2) The Nominating Committee shall consist of at least three (3) Members, all of whom shall be Members of the Association. Committee Members shall serve a one-year term. Committee Members may serve for more than one term. The Committee shall be responsible for establishing and administering the rules for the nomination of Association Officers. No rule established by this Committee shall preclude the taking of nominations from the floor for any office for which this committee has sought nominations.

3) The Conflict Resolution Committee shall consist of three (3) Residents appointed by the Board of Directors at its annual meeting. Committee Members shall serve a one-year term. Committee Members may serve for more than one term. The Committee shall be responsible for receiving from the Declarant, Association, any Owner or Owners, or any other party, grievances concerning violation of any provision of relevant Articles, By-Laws or the Declaration. The Committee shall then attempt to create a solution with which all parties to the grievance can live. The Committee may, at its discretion, refer the issue to the Board of Directors without attempting to create such a solution.

ARTICLE XII: BOOKS AND RECORDS

The books, records and papers of the Association shall at all time, during reasonable business hours, be subject to inspection by any Member. The Declaration, the Articles of Incorporation and the By-Laws of the Association shall be available for inspection by any Member at the principal office of the Association, where copies may be purchased at reasonable cost.

ARTICLE XIII: ASSESSMENTS

As more fully provided in the Declaration, each Member is obligated to pay to the Association annual and special assessments which are secured by a continuing lien upon the property against which the assessment is made. Any assessments which are not paid when due shall be delinquent. If the assessment is not paid within thirty (30) days after the due date, the assessment shall bear interest from the date of delinquency at the maximum rate allowed by law, and the Association may bring an action at law against the Owner personally obligated to pay the same or foreclose the lien against the property, and interest, costs, and reasonable attorney's fees of any such action shall be added to the amount of such assessment. No Owner may waiver or otherwise escape liability for the assessments provided for herein by non-use of the Common Area or abandonment of his/her Lot/Unit.

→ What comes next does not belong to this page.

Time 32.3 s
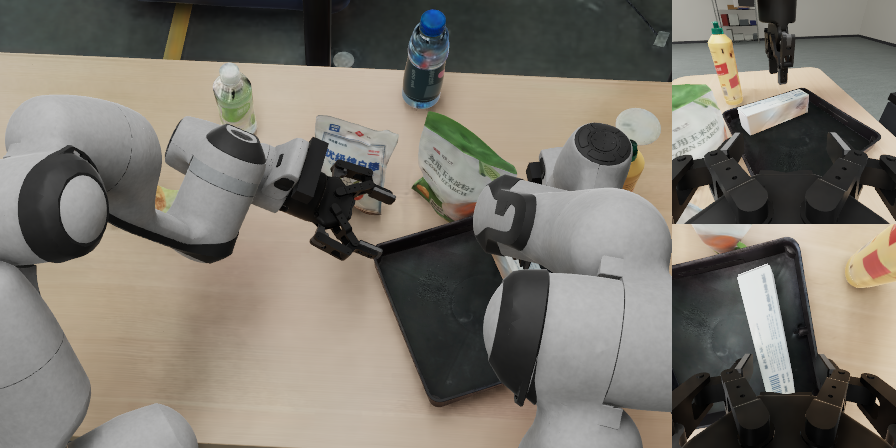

ARTICLE XIV: CORPORATE SEAL

The Association shall have a seal in circular form having within its circumference the words: PACIFICA COMMUNITY MASTER HOMEOWNERSÕ ASSOCIATION, INC.

ARTICLE XV: AMENDMENTS

Section 1. These Bylaws may be amended, at a regular or special meeting of the Members, by a vote of a majority of a quorum of Members present in person or by proxy, except that the consent of a specified percentage of the Eligible Mortgage Holders shall be required for an amendment of the material nature, as provided in the Declaration.

Section 2. In the case of any conflict between the Articles of Incorporation and these Bylaws, the Articles shall control; and in the case of any conflict between the Declaration and these Bylaws, the Declaration shall control.

ARTICLE XVI: MISCELLANEOUS

The fiscal year of the Association shall begin on the first day of January and end on the 3lst day of December of every year, except that the first fiscal year shall begin on the date of incorporation.

IN WITNESS WHEREOF, we, being all of the directors of the Pacifica Community Master HomeownersÕ Association, Inc., have hereunto set our hands this _____ day of __________, 2006.

_________________________________________ (SEAL)
Giles Blunden, Director

_________________________________________ (SEAL)
Chris Martens

_________________________________________ (SEAL)
Marc Kolman

CERTIFICATION

I, the undersigned, do hereby certify that I am the duly elected and acting secretary of the Pacifica Community Master Homeowners' Association, Inc., a North Carolina corporation, and that the foregoing Bylaws constitute the original Bylaws of said Association, as duly adopted at a meeting of the Board of Directors thereof, held on the ____ day of _______________, 2006.